Reunir as credenciais para sonhar de novo, nesses tempos, se tornou muito parecido com viver um romance depois de um coração partido. A lama, para quem já viveu, é bem parecida. Por mais que você acredite que tomou banho e está limpinho para encarar a rua, atrás de um novo encontro, vai ter sempre uma sujeirinha grudada em algum ponto que você não conseguiu observar. E essa sujeirinha vai denunciar que não se está tão pronto assim, como pensava. (Talvez porque não tenha tido quem lhe esfregasse as costas, enquanto lavava a lama).

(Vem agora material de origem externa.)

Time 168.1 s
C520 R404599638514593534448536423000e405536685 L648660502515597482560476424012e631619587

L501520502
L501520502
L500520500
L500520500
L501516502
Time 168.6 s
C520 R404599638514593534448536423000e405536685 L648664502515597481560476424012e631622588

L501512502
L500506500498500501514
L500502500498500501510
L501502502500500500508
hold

Romance nada mais é que expectativas criadas por algum elemento divino bem alheio a sua vontade. Encontrar alguém e querer que a pessoa passe ali os próximos dias, meses, ao seu lado, cada dia mais e mais, é o cultivo mais inevitável de expectativas. Sem que você tenha verdadeiramente escolhido, porque paixão simplesmente brota, você passa a esnobar o que já tinha como certo (seja outra pessoa ou a solidão). Larga a mão do conforto de não desejar aquele alguém novo, num cenário completamente desconhecido, e simplesmente se deixa levar por uma vontade.
Muitas vezes, é só o que temos: a expectativa de que talvez, dessa vez, sejamos vencedores. Colocar um cabresto nessa ideia é impedir um vôo que costuma ser rápido, pelo menos para mim, sempre foi. Por que não aproveitar qualquer meio metro de altura que se pode alcançar? Para que ficar com uma correntinha presa ao chão se quando nos esborracho costuma machucar do mesmo jeito depois de certa altura?

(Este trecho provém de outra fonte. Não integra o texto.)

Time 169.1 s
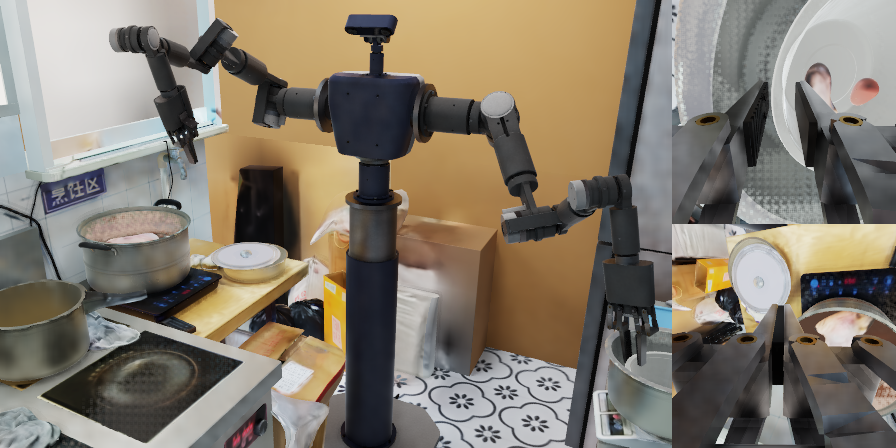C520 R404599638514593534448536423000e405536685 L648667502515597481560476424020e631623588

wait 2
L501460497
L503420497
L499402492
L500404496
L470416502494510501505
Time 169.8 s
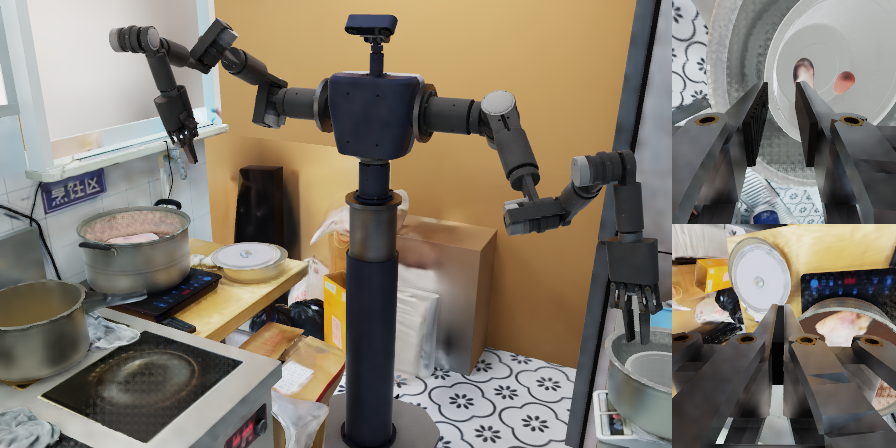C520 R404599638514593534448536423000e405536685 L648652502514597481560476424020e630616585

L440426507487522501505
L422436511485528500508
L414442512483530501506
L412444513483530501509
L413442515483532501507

É por isso que da próxima vez que eu ouvir que a felicidade tem a ver com manejo de expectativas, eu vou simplesmente ignorar. Felicidade tem a ver com aproveitar cada instantezinho de coisa boa que existe, nem que esteja apenas no campo das ideias ainda. Muita coisa pode e vai dar errado, é preciso estar com algum pouquinho de esperança para ter força para colocar tudo no lugar, novamente. Criar expectativas nos descansa da realidade e faz com que escolhamos algo não por ser o menos pior, mas por ser algo que, de fato, combina com o que desejamos de verdade.